Sunday, October 10, 2010

Leave Her to Heaven: A Review (Review #130)


LEAVE HER TO HEAVEN

What Darkness Lies Within Beauty...

Love, I understand, forgives all. However, there is a difference between love and obsession, a blinding overwhelming need to be the only one in the world for one person. Leave Her to Heaven is a beautifully shot film that conversely enters into the heart of darkness, with a brilliant and chilling performance by Gene Tierney as the ultimate in beastly beauty.

Richard Harland (Cornel Wilde) returns to his lakeside home after serving two years in prison. His lawyer, Glen Robie (Ray Collins), then narrates to a friend his true story.

Richard meets Ellen Berent (Tierney) on a train, where she is reading his novel. However, she doesn't realize that he is the author until her family greets them both at the station in New Mexico. They have gathered there to scatter the ashes of Ellen's father, with whom she was passionately close to. Ellen grows fascinated with Richard, seeing a resemblance to her late father. She quickly dumps her fiancee, Russell Quinton (Vincent Price) and marries Richard.

She is totally, passionately, absolutely in love with Richard, and soon demands both in word and deed his total attention. Nothing must stand between her and Richard: not his work as a novelist, not Richard's brother Danny (Darryl Hickman), who is crippled (although never stated it's almost certain he's a polio victim), not their unborn child, and certainly not her adopted sister, Ruth (Jeanne Crain). As Ellen becomes more demanding of Richard's total need, everyone starts fearing to what lengths Ellen will go to be the center of Richard's world.


What holds us in rapt attention to Leave Her to Heaven is Tierney's chilling and powerful performance as Ellen. Tierney is a beautiful woman, and the Oscar-winning cinematography captures her ravishing features. However, her beauty masks her terrifying behavior. The pivotal scene at the lake is one of the most frightening moments in the film, and Tierney's acting gives it the emotional impact.

Throughout the scene, as we watch in horror at what she does, she wears her sunglasses. This is a brilliant move by director John M. Stahl. We can only judge from her face what she is thinking, and Tierney gives us no definite answers. Is she ruthless? Unfeeling? Disinterested? Any other actress under most directors would have let us see in her eyes what exactly she was thinking and feeling at this moment of barbarism, but Tierney and Stahl don't.

Instead, we imagine what is going on in her mind, and that mixed in with what we can see and hear makes it a frightening scene of terror. As if this scene didn't see to what lengths she would go, there is a later scene that only adds even more horror to what kind of woman Ellen is.

Through it all, Ellen can't be seen as truly evil. Rather, she is amoral, who becomes so twisted in her love for Richard that she becomes consumed by it. Ellen's mother (Mary Phillips) captures the essense of her daughter when she says, "There's nothing wrong with Ellen. It's just that she loves too much. She loved her father too much". As we should remember, Ellen sees a resemblance between her father and her husband. Jo Swerling's script signals where all this is going without being overt. Early on in Leave Her to Heaven, Richard is observing Ellen swim against her family. Richard's convinced the younger ones will win. He's told no. "Ellen always wins".

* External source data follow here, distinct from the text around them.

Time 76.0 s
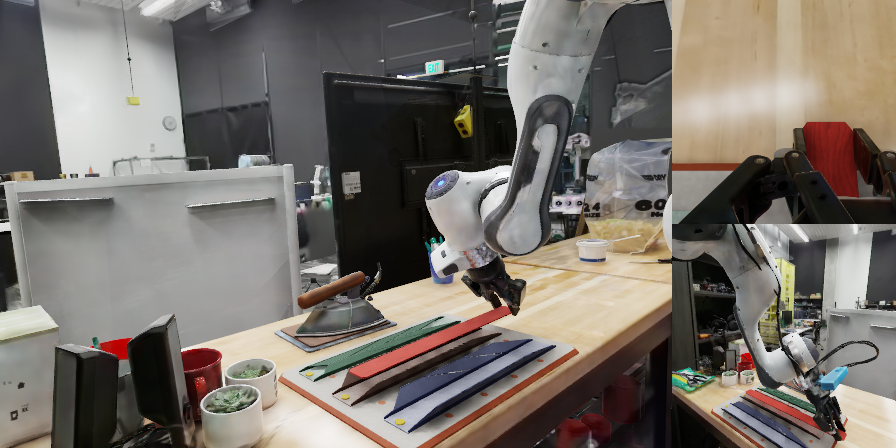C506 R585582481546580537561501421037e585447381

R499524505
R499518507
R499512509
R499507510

The rest of the cast is brilliant. Wilde shifts from a man in total enthrall with the beautiful Ellen into total repulsion and horror at the truth of the monster she truly is. Craig projects an innocence as Ruth, the only true and loyal friend Richard has. She matches Tierney in beauty but also in talent. Hickman also has a sweetness to his Danny in his total love for Richard and Ellen, making it all more tragic and horrifying. Price projects elegance and a righteous fury as the jilted lover who becomes her avenging angel.

We cannot forget Alfred Newman's dark yet elegant score. He knows when to place the music and when not to. The scene at the lake has no musical accompaniment, which was an intelligent decision because it adds to the tension and horror.

Leave Her to Heaven has, perhaps, the flaw that some of the acting is a bit mannered by today's standards. I also thought the framing device of having almost the whole film told as a flashback was unnecessary: we could have seen things in a linear manner. Finally, the ending was just a little too pat and convenient, but understandable for the times.

However, these are a few bits that don't take away from the brilliance and power of Leave Her to Heaven. By the time we get to see to what means Ellen will go, we are totally under her spell. We see a mix of horror and fascination at a woman who loves too much, who believes that everything she's done (even after she's gone) was done, as she declares, "not (out of) hate; love...Richard's love for me". We may even see Ellen is neither evil nor insane, just a woman without a conscience or soul.

Beware The Beauty...what Darkness Therein May Lie.